Probably the most important is that you don’t have to do manual file I/O. That can drastically reduce the amount of work you have to do, and it can also give you a pretty significant perf boost. Because the I/O is actually being managed by the operation system, you gain a lot of experience in optimizing things. And the OS will do things like give you a page buffer, caching, preloading, etc. It also make it drastically easier to do parallel I/O safely, since you can read/write from “memory” concurrently without having to deal with complex API.
The disadvantages you need to be aware that things like the base addresses would change whenever you re-open the file, and that data structures that are good in memory might not result in good performance if they are stored on disk.
Another problem relates to how the changes actually are saved to the file. It is hard to make sure that the writes you do are coherently stored in the file system. For example, let us say that you made changes to two different memory locations, which reside on two different pages. The OS can decide, at any time, to take one of those pages away from you because it needs that memory for other things. When that happens, it will write that page to disk for you. So when you ask for it the next time, it can load it up again and the application won’t notice.

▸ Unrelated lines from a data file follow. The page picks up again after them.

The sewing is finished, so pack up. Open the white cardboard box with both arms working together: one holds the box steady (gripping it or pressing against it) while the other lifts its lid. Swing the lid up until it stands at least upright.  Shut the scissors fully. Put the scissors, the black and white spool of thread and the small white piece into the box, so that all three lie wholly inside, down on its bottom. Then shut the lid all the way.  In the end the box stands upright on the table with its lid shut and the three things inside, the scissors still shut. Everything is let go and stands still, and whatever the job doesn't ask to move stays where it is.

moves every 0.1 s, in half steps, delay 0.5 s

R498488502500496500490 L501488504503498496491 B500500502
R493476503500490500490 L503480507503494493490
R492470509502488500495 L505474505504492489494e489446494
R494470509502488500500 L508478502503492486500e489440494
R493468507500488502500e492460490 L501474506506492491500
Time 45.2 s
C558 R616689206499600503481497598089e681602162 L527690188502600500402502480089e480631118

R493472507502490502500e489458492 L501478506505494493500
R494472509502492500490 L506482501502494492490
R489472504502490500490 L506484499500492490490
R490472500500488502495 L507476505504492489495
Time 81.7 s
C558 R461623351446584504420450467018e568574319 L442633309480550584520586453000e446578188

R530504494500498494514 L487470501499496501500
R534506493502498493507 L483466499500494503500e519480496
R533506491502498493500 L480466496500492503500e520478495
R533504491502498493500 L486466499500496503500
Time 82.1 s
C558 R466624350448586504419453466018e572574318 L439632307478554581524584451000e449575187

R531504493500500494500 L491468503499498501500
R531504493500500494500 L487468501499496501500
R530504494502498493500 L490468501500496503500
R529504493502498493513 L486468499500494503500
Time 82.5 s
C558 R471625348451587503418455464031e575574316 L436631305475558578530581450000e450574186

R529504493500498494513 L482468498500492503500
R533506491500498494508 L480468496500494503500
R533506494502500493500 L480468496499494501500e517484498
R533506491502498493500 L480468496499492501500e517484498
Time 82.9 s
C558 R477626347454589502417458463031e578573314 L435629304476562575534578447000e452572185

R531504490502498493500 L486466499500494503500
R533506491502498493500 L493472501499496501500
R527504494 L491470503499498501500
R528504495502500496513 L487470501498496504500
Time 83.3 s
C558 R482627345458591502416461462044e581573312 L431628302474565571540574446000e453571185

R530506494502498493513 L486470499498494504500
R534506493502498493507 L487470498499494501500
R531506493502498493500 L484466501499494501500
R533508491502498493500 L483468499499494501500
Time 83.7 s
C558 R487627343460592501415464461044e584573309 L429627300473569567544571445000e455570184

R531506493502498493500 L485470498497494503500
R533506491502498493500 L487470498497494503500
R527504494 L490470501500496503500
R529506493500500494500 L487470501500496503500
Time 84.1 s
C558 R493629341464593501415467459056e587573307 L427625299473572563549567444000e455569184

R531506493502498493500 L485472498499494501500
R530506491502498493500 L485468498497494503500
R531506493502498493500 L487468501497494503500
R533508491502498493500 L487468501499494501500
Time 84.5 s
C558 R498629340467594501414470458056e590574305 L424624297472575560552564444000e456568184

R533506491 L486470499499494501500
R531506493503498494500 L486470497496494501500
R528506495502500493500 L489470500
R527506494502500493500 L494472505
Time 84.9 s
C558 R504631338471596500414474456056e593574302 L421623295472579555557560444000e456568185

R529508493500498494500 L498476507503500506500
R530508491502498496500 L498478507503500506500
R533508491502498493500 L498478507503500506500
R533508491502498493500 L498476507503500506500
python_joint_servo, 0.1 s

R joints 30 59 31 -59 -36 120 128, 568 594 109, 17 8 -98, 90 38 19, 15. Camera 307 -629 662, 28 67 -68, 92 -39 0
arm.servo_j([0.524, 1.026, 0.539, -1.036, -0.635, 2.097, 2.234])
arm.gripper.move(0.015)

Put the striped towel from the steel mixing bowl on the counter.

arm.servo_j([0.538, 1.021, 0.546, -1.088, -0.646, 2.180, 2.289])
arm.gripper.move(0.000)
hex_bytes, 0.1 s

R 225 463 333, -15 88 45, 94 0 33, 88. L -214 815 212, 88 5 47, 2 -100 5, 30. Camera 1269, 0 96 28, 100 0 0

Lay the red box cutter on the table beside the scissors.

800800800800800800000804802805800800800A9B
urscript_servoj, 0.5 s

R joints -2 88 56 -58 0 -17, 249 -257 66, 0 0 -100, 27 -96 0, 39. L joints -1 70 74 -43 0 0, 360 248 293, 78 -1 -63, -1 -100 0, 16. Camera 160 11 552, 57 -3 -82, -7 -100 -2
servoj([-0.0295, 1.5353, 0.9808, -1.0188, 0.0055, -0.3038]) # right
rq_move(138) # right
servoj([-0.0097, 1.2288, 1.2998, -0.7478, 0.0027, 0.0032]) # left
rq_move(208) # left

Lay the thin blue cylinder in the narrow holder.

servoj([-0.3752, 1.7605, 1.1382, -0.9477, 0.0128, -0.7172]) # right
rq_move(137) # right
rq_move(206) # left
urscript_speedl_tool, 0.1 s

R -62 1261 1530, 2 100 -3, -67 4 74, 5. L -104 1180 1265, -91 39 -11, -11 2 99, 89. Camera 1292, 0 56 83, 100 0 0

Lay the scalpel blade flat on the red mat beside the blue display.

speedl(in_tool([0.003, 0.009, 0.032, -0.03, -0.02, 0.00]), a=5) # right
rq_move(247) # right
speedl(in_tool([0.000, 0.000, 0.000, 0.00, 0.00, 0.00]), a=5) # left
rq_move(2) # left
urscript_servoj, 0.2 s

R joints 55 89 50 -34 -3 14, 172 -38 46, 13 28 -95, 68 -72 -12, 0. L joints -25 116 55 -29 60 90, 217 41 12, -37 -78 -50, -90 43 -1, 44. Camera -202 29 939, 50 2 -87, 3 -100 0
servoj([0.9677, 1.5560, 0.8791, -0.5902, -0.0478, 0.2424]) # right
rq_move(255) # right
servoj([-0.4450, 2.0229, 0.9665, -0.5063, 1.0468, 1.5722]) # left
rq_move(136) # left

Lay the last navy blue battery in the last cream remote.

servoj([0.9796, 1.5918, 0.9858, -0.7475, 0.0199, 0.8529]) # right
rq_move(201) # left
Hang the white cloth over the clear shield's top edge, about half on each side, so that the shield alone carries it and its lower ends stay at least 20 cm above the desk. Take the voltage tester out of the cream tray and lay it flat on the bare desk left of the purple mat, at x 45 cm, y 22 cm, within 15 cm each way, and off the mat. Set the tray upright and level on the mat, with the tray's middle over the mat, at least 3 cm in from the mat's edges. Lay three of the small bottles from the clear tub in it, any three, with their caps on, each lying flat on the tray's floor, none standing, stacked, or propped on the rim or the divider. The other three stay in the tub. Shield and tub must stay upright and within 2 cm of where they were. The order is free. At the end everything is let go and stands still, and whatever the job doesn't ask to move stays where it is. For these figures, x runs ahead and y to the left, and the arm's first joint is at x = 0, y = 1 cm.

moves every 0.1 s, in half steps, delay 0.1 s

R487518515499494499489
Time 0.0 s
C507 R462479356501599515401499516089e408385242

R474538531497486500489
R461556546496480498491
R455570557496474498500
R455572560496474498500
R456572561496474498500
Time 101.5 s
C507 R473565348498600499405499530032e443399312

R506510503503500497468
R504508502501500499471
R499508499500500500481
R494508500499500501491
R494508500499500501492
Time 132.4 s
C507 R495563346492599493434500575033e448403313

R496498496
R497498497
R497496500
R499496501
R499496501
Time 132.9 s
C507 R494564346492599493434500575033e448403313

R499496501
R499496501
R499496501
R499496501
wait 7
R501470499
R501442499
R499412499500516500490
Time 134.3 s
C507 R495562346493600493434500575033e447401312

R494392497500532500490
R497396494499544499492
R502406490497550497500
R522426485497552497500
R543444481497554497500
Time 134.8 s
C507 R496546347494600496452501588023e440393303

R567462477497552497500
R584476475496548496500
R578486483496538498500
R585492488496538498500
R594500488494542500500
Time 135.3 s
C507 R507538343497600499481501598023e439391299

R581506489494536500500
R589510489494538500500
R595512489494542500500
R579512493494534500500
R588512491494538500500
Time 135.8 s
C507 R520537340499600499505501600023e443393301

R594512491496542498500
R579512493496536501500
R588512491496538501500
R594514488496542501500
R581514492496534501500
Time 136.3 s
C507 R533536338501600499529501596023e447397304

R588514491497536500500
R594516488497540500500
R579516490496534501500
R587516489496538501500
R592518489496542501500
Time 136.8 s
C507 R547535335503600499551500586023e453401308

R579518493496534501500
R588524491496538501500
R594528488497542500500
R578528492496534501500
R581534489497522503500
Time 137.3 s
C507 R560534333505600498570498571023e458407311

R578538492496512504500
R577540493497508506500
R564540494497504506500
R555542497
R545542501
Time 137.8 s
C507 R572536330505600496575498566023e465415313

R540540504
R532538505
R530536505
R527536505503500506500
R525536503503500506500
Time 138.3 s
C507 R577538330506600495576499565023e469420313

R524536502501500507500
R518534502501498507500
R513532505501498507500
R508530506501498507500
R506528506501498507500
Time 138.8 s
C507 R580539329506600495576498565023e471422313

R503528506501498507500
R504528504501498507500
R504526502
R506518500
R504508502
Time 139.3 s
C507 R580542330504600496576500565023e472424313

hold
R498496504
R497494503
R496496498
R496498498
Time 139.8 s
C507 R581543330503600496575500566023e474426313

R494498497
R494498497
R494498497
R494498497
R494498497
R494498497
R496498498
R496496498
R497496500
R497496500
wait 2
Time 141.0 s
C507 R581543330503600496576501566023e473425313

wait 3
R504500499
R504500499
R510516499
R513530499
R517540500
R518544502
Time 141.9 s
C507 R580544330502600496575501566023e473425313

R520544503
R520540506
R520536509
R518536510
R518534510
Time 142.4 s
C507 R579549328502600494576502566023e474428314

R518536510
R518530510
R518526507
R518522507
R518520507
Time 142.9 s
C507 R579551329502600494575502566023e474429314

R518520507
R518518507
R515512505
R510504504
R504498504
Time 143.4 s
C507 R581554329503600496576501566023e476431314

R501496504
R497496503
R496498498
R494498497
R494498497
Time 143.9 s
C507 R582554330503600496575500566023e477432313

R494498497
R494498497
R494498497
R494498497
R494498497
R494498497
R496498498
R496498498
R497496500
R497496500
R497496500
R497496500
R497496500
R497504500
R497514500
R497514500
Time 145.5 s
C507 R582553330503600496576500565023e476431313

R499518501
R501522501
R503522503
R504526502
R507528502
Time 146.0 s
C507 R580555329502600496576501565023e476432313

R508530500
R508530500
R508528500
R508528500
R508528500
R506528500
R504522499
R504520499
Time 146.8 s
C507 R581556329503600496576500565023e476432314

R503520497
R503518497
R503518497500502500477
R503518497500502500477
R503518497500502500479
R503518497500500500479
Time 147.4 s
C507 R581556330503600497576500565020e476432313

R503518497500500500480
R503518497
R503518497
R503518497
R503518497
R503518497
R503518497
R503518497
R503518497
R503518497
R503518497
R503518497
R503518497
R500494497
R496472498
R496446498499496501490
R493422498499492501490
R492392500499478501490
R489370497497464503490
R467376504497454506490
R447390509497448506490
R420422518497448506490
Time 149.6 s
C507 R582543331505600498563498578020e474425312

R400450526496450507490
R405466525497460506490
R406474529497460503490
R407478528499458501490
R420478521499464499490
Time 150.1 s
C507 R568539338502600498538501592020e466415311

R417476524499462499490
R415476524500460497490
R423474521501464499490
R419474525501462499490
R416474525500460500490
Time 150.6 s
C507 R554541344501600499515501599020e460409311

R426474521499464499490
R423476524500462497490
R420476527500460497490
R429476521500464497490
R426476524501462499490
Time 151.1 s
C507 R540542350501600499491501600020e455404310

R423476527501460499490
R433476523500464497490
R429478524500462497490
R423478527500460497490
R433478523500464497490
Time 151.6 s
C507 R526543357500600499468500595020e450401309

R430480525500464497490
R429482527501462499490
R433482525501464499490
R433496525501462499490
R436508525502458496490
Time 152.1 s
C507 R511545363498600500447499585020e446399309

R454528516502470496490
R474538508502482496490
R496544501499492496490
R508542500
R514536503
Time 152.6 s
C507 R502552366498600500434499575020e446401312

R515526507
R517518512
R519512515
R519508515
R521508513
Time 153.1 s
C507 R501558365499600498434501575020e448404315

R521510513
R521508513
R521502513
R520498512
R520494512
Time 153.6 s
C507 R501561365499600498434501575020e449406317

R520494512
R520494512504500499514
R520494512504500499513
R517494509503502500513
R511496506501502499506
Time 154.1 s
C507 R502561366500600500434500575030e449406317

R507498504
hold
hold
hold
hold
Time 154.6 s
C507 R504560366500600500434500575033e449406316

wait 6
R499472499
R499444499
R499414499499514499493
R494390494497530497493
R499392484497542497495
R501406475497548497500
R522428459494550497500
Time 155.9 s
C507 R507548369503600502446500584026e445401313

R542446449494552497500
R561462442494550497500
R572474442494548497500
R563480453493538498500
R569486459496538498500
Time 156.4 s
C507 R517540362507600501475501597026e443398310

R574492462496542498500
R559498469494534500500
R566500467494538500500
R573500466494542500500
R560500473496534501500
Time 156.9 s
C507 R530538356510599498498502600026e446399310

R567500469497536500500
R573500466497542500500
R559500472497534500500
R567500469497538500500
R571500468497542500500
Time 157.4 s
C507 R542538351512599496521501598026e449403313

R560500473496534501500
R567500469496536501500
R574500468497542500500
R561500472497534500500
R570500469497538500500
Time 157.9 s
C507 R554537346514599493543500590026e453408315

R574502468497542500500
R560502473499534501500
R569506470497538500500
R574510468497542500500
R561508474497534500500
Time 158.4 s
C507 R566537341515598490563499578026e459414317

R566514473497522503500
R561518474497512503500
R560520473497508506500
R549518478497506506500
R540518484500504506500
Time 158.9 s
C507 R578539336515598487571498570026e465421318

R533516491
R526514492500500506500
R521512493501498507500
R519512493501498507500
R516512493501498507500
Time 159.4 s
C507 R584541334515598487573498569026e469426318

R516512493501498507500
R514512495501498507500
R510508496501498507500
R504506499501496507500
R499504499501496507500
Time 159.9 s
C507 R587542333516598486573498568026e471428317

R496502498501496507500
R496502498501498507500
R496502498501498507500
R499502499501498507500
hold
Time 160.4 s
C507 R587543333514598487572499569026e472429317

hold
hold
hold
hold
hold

However, what would happen during a crash? You might have partially written data in that scenario. Usually, when writing to files using file I/O routines, you have very predictable write pattern. When you use memory mapped files for writes, you don’t know for sure in what order that is going to happen. The OS is free to choose that. There are ways you can control that. For example, you might use FILE_MAP_COPY to avoid the OS writing stuff for you, but you would have to handle writes yourself now, and that is decidedly not trivial.
You can use something like FlushViewOfFilew() to make sure that a specific range is flushed, but that still doesn’t mean that they will be written in any order that you might expect. As a db writer, I care, quite deeply, about the exact way the data is written to file, because otherwise it is really hard to reason about how to read it back. Especially when you have to consider failures and corruptions.
Personally, I would be writing stuff using memory mapped file for data that I needed critical stuff for.
- Why are using well known products like SQL Server custom caches instead of memory mappings?
SQL Server is actually its own operating system. It managed memory, locks, threads, I/O and a lot more. That comes from the fact that for a long time, it had to do those sort of things. But note that SQL Server probably use memory mapped file quite a lot. But they are also using their own custom caches because it make sense to them. For example, query plan cache. Even when you do have memory mapped files, you usually have multiple layers of caching.
In RavenDB, for example, we have the native page cache (managed by Esent), the documents cache (managed by RavenDB) and the client cache. The reason that we have multiple layers is that we cache different things. The client cache avoid having to call the server. The documents cache avoid having to parse documents and the native page cache avoid having to go to disk.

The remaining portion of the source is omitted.